Still, there’s no real way around the fact that Mnuchin is trying to cut down the reassuring safety net that has kept investors calm for the past 10 months, while potentially boxing Chuck Schumer and Nancy Pelosi in as they haggle the next coronavirus relief package. Although it’s been a disappointment so far, Democrats have been looking to spruce up the municipal bond program as a way to get aid to state and local governments if Republicans refuse to include enough of it in a bill.

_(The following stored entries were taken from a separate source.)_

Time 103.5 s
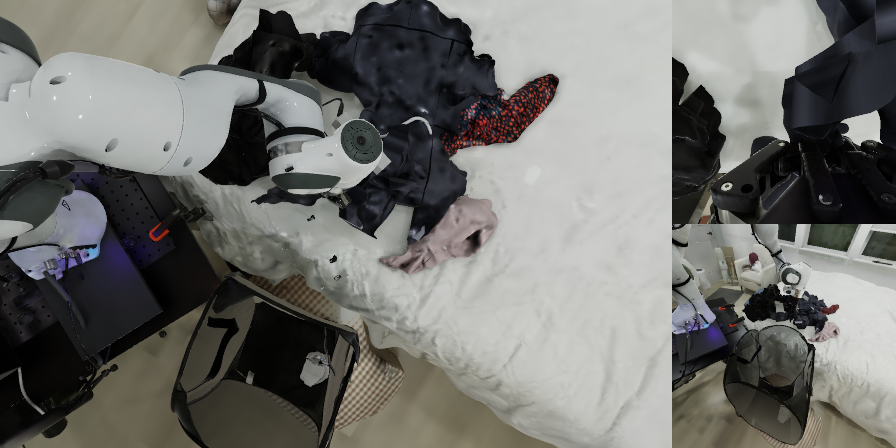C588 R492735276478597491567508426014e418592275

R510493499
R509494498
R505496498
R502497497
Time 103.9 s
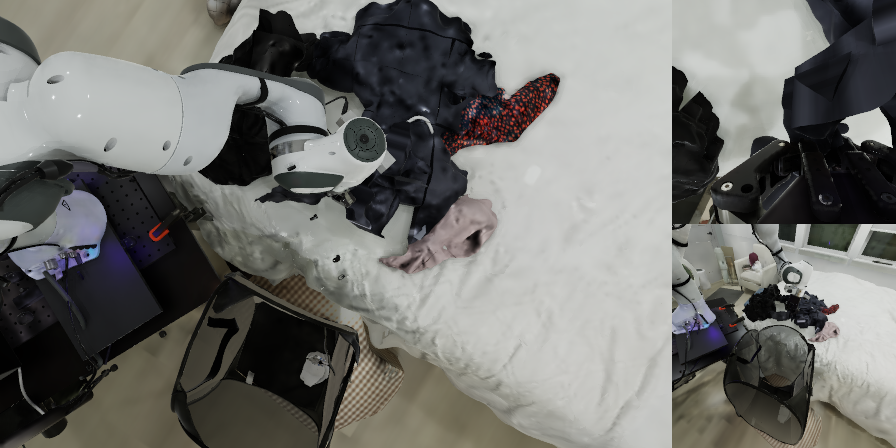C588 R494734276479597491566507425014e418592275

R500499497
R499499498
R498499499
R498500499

As the New York Times writes, “Taking that program off the table would leave Democrats with fewer options—and give Republicans another bargaining chip in stimulus negotiations.“

Mnuchin, of course, says his intentions are pure, but that’s hard to take seriously. In his letter to Powell, he suggested that he was bound by law to wind the programs down because Congress intended the programs to end by Dec. 31; but last month, he said Treasury would consider extending them beyond that point, depending on the state of the market. He also has claimed that it’s all right to phase the programs out because they’ve already done their job—which would be more convincing if the pandemic weren’t entering a new and terrifying phase this winter. He’s also said that using the Fed’s money for other purposes would save taxpayers money, telling CNBC, “We have $500 billion to use on fiscal stimulus that won’t cost taxpayers a penny.” But that, too, is untrue: When it scored the CARES Act, the Congressional Budget Office concluded that the money used to backstop the Fed programs would effectively have zero cost to the taxpayer, because it didn’t expect the central bank to actually lose much money on its lending. Taking that cash, and actually spending it elsewhere, on the other hand, would actually add to the deficit.

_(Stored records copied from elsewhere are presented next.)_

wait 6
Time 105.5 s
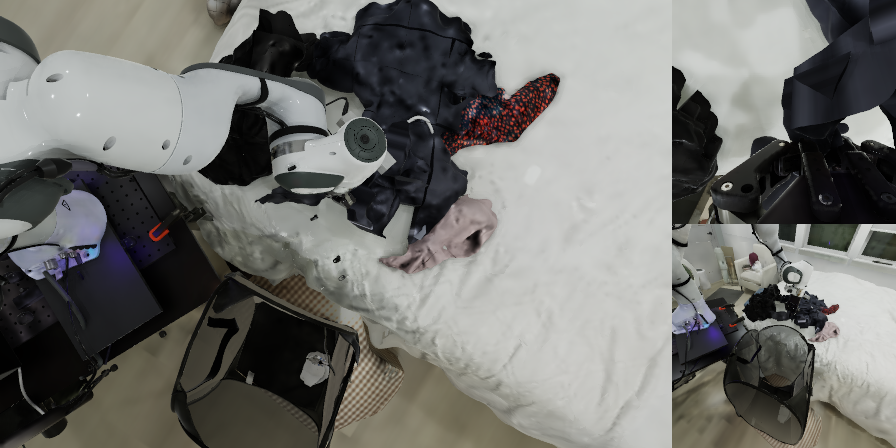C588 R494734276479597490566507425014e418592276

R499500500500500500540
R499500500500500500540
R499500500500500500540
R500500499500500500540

What comes next is a bit murky. Of the $450 billion Congress appropriated, the Treasury Department has only committed $195 billion to the Fed’s programs so far. It’s not obvious that Mnuchin has the legal power to ask for that money back, in which case the Fed may be able to continue lending. However, it’s entirely possible that Powell will choose to return the cash in order to prevent a messy brawl with the current administration, which is the sort of thing the Fed generally tries to avoid.

The big picture, though, is that Mnuchin is attempting to kick the supports from the economy when there’s no obvious need. It’s a sad last act for one of the few sorta-decent figures in Trumpworld.